Predictors of recurrence for ductal carcinoma in situ after breast-conserving surgery.

机构信息

Cambridge Breast Unit, Addenbrooke's Hospital, Cambridge, UK; Anglia Ruskin University, Cambridge, UK.

出版信息

Lancet Oncol. 2013 Aug;14(9):e348-57. doi: 10.1016/S1470-2045(13)70135-9.

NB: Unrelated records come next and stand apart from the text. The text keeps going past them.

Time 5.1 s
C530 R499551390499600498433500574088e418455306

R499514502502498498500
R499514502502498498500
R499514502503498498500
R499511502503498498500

DOI:10.1016/S1470-2045(13)70135-9
PMID:23896274
Abstract

Ductal carcinoma in situ (DCIS) constitutes a major public health problem, with up to half of screen-detected cancers representing pure forms of DCIS without evidence of invasion. A proportion of cases detected with routine screening would not have progressed to a life-threatening form of breast cancer during the patient's lifetime, and overdiagnosis of breast cancer is a cause for concern. Once DCIS has been detected, treatment is obligatory and present technologies do not allow accurate risk stratification such that intensity of treatment can be tailored to risk of recurrence and progression to invasive disease. Present management strategies are based on prognostic and predictive information derived from conventional histopathological and host factors. With increasing molecular characterisation of these preinvasive lesions, data will be available for how factors such as oestrogen receptor, progesterone receptor, HER2, and indicators of proliferative activity can provide additional information about both prognosis and benefit from adjuvant treatments such as radiotherapy and hormonal therapy. Low-risk patients are especially poorly defined in terms of need for adjuvant therapies, which can be associated with both short-term adverse sequelae and long-term effects (eg, cardiotoxicity) that can affect all-cause mortality. Optimum risk prediction in the future is likely to be achieved by integration of both conventional and molecular factors, which should be incorporated into a validated predictive model to help with clinical decision making.

摘要

导管原位癌(DCIS)是一个主要的公共卫生问题,多达一半的筛查癌症代表了没有浸润证据的纯 DCIS 形式。在患者的一生中,一部分通过常规筛查发现的病例不会发展为危及生命的乳腺癌形式,并且乳腺癌的过度诊断令人担忧。一旦发现 DCIS,就必须进行治疗,而目前的技术无法进行准确的风险分层,因此无法根据复发和进展为浸润性疾病的风险来调整治疗强度。目前的管理策略基于从常规组织病理学和宿主因素中得出的预后和预测信息。随着这些癌前病变的分子特征不断增加,将有数据可用于了解雌激素受体、孕激素受体、HER2 以及增殖活性指标等因素如何提供有关预后和辅助治疗(如放疗和激素治疗)获益的额外信息。低风险患者在需要辅助治疗方面尤其难以确定,辅助治疗可能会带来短期不良后果和长期影响(例如,心脏毒性),从而影响全因死亡率。未来,通过整合常规和分子因素,有望实现最佳风险预测,这些因素应纳入经过验证的预测模型,以帮助进行临床决策。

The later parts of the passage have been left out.